Pro-GNA forces today said they had encircled the jihadists in less than two square kilometres (0.7 square mile) in Sirte, after staging an assault the previous day on its last two IS-held districts.
The anti-IS fighters "seized a little more than half of district number three and 70 per cent of district number one" in the city's downtown seafront area, they said.
At least 34 pro-GNA fighters have been killed and 185 wounded since they began their "final battle" to retake the whole of Sirte yesterday, the hospital for the loyalist forces said.

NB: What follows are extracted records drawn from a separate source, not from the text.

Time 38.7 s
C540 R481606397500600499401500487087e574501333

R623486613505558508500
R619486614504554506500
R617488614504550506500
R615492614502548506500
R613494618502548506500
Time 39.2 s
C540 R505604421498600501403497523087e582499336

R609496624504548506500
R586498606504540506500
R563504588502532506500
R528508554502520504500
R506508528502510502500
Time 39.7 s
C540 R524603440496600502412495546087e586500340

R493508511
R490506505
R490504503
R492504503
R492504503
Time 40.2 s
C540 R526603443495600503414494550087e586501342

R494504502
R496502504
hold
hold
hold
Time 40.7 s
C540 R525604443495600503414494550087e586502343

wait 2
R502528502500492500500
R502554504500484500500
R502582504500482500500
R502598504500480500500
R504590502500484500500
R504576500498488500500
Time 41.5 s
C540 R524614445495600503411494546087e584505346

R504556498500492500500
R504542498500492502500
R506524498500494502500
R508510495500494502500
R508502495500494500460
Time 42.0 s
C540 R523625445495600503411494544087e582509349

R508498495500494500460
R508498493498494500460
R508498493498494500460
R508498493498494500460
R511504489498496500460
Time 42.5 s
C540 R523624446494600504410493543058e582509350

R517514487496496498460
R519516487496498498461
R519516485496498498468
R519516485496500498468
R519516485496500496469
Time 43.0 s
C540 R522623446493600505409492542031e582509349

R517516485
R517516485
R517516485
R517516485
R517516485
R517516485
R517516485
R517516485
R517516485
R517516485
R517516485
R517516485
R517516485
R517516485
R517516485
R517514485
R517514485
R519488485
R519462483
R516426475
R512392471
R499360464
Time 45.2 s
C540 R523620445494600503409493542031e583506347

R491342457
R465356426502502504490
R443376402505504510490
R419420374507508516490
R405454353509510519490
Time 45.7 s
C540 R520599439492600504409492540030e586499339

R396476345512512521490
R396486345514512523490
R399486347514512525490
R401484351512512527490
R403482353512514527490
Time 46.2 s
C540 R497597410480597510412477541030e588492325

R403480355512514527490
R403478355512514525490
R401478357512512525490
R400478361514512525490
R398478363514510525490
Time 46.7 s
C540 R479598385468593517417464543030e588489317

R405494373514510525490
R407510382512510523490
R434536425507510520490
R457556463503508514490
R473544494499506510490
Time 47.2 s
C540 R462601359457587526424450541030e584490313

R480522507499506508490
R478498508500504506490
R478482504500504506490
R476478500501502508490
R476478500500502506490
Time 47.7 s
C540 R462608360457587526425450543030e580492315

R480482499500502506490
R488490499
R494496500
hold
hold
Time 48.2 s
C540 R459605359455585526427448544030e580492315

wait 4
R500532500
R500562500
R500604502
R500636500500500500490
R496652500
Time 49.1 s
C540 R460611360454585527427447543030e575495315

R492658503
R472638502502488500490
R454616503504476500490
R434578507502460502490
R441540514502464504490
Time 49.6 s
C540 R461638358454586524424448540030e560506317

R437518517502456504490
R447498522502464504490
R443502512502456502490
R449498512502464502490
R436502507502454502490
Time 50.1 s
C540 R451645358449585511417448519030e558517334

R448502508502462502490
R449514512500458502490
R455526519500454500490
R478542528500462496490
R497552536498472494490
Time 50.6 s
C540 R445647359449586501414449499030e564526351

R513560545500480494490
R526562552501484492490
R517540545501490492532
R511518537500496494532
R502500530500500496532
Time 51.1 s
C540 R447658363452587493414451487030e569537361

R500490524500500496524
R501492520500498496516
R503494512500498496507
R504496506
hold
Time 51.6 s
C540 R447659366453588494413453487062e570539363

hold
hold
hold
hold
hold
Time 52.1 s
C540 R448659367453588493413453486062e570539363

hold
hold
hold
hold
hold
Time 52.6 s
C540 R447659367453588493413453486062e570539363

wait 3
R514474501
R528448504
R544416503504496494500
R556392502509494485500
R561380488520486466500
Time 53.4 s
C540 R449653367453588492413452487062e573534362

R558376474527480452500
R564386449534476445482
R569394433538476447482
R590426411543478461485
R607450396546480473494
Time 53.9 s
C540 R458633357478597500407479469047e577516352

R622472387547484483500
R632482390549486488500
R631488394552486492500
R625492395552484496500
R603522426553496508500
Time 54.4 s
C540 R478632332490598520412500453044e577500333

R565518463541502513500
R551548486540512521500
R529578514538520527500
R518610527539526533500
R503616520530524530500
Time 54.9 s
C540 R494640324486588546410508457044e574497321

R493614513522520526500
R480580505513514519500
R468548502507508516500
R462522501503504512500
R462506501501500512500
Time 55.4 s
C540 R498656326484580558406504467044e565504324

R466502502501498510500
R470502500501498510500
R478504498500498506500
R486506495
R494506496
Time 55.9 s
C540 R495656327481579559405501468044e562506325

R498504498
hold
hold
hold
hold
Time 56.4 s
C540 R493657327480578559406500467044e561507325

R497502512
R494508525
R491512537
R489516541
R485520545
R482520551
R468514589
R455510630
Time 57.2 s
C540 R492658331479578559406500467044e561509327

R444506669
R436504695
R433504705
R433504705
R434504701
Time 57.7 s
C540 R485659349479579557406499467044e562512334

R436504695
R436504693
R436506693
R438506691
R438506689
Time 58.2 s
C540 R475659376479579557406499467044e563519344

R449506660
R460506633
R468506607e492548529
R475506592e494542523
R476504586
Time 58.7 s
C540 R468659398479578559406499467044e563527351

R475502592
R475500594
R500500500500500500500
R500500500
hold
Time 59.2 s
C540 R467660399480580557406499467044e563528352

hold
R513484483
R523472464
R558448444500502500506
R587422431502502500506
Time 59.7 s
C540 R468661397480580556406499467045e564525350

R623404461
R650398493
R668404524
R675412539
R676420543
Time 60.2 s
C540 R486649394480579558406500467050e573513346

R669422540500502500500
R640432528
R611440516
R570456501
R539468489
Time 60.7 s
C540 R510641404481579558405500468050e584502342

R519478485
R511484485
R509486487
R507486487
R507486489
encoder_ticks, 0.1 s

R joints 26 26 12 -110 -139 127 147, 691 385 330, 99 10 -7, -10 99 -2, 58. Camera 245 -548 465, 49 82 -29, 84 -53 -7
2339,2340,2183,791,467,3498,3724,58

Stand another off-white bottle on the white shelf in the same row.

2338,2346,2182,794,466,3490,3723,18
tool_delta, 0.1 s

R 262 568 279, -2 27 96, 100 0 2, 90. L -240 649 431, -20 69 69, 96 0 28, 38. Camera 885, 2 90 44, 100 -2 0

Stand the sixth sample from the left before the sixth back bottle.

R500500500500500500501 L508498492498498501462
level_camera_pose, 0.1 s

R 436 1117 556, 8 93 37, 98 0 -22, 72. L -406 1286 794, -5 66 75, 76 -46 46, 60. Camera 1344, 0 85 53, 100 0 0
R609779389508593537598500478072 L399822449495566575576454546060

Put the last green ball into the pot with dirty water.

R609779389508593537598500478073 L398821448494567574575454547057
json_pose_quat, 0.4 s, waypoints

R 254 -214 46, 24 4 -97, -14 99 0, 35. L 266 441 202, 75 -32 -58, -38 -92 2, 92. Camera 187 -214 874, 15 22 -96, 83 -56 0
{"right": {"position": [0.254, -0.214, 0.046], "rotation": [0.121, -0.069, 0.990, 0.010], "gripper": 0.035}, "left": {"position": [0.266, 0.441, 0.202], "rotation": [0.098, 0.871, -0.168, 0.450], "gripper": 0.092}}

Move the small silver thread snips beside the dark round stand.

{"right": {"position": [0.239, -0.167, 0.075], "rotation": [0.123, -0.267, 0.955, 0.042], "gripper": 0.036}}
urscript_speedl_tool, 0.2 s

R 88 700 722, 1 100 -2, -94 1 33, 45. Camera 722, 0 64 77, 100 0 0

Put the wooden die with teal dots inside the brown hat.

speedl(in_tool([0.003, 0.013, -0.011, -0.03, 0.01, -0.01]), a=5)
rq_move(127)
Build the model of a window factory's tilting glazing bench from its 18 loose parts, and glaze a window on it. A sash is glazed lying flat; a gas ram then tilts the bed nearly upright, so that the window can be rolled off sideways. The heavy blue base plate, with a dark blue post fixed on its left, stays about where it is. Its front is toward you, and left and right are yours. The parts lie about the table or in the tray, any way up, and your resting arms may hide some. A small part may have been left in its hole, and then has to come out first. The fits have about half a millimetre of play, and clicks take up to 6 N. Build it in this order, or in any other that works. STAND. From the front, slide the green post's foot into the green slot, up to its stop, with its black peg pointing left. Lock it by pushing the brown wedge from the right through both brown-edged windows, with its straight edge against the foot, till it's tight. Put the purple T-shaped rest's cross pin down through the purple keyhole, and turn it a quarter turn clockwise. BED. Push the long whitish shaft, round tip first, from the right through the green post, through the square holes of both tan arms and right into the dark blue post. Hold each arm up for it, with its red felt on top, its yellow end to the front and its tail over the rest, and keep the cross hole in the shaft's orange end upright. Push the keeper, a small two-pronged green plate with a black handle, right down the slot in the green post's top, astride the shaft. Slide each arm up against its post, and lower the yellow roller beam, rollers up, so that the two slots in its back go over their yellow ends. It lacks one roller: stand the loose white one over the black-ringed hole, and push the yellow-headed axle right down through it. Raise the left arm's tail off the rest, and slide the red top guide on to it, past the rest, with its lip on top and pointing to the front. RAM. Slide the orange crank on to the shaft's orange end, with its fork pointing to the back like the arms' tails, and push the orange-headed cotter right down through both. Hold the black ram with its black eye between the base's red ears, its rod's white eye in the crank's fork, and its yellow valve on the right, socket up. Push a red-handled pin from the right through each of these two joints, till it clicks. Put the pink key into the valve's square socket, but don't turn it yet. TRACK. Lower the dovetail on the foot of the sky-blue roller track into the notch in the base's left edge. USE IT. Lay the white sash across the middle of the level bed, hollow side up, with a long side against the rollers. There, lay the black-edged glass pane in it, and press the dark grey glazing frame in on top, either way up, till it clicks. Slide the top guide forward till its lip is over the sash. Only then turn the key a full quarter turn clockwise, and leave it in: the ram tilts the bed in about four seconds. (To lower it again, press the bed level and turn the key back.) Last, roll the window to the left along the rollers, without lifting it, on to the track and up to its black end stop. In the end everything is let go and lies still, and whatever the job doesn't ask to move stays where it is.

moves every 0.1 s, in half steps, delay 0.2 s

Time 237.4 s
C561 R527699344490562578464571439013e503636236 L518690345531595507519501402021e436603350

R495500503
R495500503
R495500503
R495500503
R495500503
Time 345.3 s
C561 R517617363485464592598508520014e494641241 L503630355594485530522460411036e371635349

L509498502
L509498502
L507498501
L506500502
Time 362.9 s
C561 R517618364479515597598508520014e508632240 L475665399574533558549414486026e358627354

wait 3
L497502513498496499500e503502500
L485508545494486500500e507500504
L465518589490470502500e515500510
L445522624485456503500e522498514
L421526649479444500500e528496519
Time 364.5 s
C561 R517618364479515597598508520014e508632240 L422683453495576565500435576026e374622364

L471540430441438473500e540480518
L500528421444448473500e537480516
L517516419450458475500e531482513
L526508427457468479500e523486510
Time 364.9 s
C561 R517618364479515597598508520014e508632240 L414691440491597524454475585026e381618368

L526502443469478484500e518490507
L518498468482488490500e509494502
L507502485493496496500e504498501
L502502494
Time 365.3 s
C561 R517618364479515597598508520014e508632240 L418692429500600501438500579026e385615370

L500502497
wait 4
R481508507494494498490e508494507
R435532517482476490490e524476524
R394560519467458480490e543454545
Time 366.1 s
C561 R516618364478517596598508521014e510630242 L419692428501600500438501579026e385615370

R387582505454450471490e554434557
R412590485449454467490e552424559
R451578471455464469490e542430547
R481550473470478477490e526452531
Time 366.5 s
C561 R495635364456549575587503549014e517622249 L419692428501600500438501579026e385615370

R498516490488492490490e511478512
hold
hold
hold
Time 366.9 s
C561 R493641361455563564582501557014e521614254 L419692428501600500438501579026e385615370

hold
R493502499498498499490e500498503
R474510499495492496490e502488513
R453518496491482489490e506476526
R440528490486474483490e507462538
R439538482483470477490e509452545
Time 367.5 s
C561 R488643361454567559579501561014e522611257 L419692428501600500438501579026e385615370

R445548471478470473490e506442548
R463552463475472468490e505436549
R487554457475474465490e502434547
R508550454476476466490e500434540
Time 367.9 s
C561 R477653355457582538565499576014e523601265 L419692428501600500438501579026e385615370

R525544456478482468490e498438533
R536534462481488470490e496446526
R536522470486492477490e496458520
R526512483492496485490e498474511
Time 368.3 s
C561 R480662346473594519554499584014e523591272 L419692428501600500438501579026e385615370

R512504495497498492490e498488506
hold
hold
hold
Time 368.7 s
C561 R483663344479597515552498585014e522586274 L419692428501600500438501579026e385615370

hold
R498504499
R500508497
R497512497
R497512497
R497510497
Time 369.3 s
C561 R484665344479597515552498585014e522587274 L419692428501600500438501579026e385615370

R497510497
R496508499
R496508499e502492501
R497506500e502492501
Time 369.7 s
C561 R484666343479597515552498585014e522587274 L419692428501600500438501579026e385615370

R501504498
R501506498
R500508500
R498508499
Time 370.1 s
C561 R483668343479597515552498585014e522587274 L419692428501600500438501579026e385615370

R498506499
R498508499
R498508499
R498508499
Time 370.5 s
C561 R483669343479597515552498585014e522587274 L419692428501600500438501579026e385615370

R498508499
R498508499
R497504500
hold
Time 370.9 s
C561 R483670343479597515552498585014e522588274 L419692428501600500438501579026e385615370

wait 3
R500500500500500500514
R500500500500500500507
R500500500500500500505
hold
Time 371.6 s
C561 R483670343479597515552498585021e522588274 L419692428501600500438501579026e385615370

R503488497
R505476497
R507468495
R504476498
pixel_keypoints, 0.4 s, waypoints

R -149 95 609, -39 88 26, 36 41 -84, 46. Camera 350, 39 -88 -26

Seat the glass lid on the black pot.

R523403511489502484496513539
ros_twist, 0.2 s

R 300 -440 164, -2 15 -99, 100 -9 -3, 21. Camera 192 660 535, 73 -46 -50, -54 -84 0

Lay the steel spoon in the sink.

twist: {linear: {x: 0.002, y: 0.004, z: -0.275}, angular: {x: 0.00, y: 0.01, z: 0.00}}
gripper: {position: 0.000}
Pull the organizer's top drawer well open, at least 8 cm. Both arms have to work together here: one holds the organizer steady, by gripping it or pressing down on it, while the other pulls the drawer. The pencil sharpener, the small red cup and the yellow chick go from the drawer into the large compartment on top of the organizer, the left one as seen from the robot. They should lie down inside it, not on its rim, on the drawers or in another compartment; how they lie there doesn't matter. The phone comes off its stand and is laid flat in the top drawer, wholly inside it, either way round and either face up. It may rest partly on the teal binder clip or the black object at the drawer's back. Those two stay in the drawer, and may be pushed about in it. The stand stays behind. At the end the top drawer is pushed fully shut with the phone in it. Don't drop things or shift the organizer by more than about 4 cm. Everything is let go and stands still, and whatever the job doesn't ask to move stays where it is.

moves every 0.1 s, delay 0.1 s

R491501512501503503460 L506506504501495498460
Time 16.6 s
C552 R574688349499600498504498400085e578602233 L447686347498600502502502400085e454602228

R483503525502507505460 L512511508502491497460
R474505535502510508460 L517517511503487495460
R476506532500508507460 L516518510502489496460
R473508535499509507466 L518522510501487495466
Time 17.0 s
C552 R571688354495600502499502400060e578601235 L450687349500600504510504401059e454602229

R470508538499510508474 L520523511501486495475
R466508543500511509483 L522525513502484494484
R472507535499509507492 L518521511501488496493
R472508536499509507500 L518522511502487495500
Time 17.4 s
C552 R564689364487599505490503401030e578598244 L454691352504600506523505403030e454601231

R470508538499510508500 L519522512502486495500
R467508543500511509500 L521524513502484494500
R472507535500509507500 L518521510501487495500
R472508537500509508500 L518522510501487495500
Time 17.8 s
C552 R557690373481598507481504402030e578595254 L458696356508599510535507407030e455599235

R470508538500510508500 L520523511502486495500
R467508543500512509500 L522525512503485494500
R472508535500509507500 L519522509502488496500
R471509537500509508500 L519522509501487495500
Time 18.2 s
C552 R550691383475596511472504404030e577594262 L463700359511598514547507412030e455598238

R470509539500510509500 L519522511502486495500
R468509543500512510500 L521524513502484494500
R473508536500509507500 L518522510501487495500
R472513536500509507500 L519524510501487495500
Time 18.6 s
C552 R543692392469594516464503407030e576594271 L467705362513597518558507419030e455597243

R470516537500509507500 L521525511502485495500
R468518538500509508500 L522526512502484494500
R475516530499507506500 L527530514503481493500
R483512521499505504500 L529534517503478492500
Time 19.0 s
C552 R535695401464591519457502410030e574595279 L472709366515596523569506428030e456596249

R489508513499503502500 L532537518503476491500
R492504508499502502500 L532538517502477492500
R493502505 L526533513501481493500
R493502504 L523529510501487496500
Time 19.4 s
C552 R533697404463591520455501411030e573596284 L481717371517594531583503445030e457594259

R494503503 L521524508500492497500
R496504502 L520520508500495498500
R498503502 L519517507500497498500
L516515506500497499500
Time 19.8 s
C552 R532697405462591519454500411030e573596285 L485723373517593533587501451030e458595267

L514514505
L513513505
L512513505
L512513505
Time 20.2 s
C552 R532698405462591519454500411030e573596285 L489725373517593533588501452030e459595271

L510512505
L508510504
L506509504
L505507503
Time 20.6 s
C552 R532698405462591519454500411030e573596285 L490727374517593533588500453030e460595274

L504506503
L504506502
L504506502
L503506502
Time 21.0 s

IS casualty figures were unavailable.
The jihadists had deployed at least 12 suicide car bombs in a last bid to slow the loyalist advance, pro-GNA forces said.
After sporadic clashes during the night, the front was calm on Monday morning, according to an AFP photographer in the city 450 kilometres east of Tripoli.
In June 2015, IS fighters seized Sirte, hoisting their black flag above the city's buildings and roaming its streets to check that men respected prayer times and women did not venture outdoors without a male guardian.
The pro-GNA forces fought their way into Sirte on June 9, but their advance was hampered by snipers, suicide bombings and booby traps.
More than 370 pro-GNA fighters have been killed and nearly 2,000 wounded in the battle for Sirte since May, according to medical sources.
Loyalist forces are mostly militias from western cities backing the unity government of premier-designate Fayez al-Sarraj and the guards of oil installations that IS has repeatedly tried to seize.
Backed by US air strikes since August 1, they managed to seize the jihadists' headquarters at the Ouagadougou conference centre on August 10, pinning down IS fighters near the sea.